As of December 31, 2025, we employed 40 full-time employees at two locations in the United States, in Austin, TX and Durham, NC.

We may hire additional employees in 2026 and beyond with a focus on increasing expertise and bandwidth in clinical research and development, in-house process development and manufacturing, and clinical operations to support potential later-stage clinical trials. We continue to evaluate business needs and opportunities, with a hiring philosophy that seeks to balance in-house expertise with outsourced services, and management of overall operating expense. Currently, we outsource clinical trial work to clinical research organizations and drug manufacturing to contract manufacturers.

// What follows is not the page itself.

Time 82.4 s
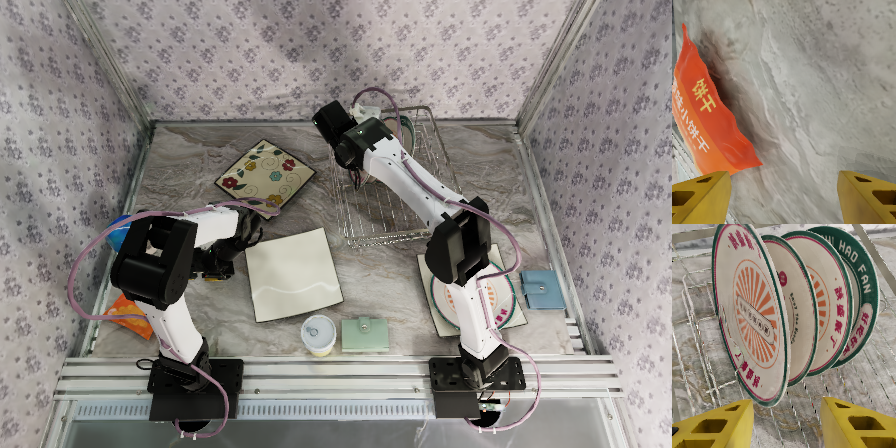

Drug development is a complex endeavor which requires deep expertise and experience across a broad array of disciplines. Pharmaceutical companies compete for a limited number of highly qualified applicants to fill specialized positions. To attract these applicants to the Company, we offer a total rewards package consisting of a base salary and cash target bonus targeting the 25th to 75th percentile of market based on geography, a competitive benefit package and equity compensation for full-time employees. Bonus opportunity and equity compensation increase as a percentage of total compensation based on level of responsibility.

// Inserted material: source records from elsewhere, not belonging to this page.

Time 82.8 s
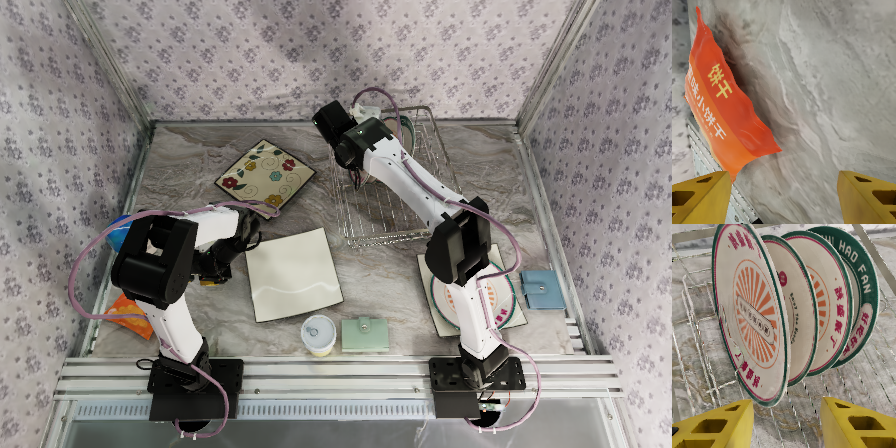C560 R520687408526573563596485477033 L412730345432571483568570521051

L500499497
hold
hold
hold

We believe our management team has the experience necessary to effectively execute our strategy and advance our product and technology leadership. A large majority of our employees have obtained advanced degrees in their professions. We support our employees’ further development with individualized development plans, mentoring, coaching, group training and conference attendance.

Corporate Information

We were incorporated in Delaware in May 2016. Our corporate offices are located at 500 W. 5th Street, Suite 1200, Austin, Texas 78701 and 21 Alexandria Way, Suite 200, Durham, North Carolina 27713 and our telephone number is (512) 900-4690. Our website address is www.shattucklabs.com. Information contained on or accessible through our website is not a part of this Annual Report on Form 10-K, and the inclusion of our website address in this Annual Report on Form 10-K is for convenience only and the information on the referenced website does not constitute a part of nor is incorporated by reference into this report.

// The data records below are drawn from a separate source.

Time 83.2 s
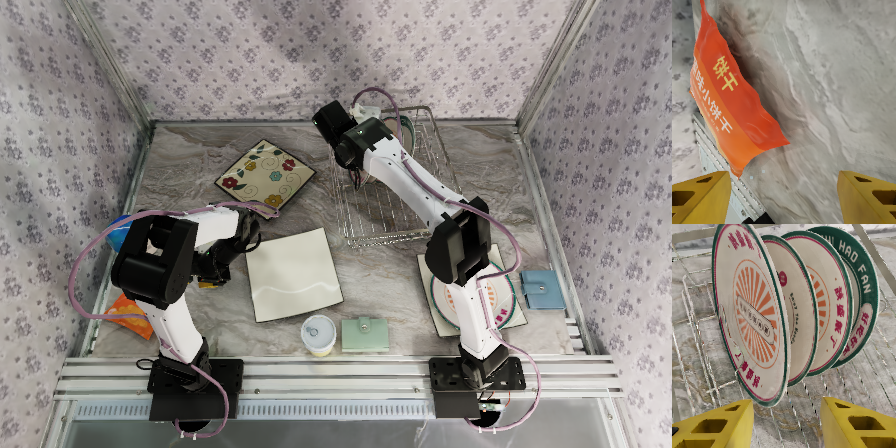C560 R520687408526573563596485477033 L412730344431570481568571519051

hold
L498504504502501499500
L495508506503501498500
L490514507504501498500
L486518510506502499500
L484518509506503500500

Our reports filed or furnished pursuant to Section 13(a) or 15(d) of the Securities Exchange Act of 1934, as amended (the “Exchange Act”), including our annual reports on Form 10-K, our quarterly reports on Form 10-Q and our current reports on Form 8-K, and amendments to those reports, are accessible through our website, free of charge, as soon as reasonably practicable after these reports are filed electronically with, or otherwise furnished to, the Securities and Exchange Commission (the “SEC”). These SEC reports can be accessed through the “Investors” section of our website.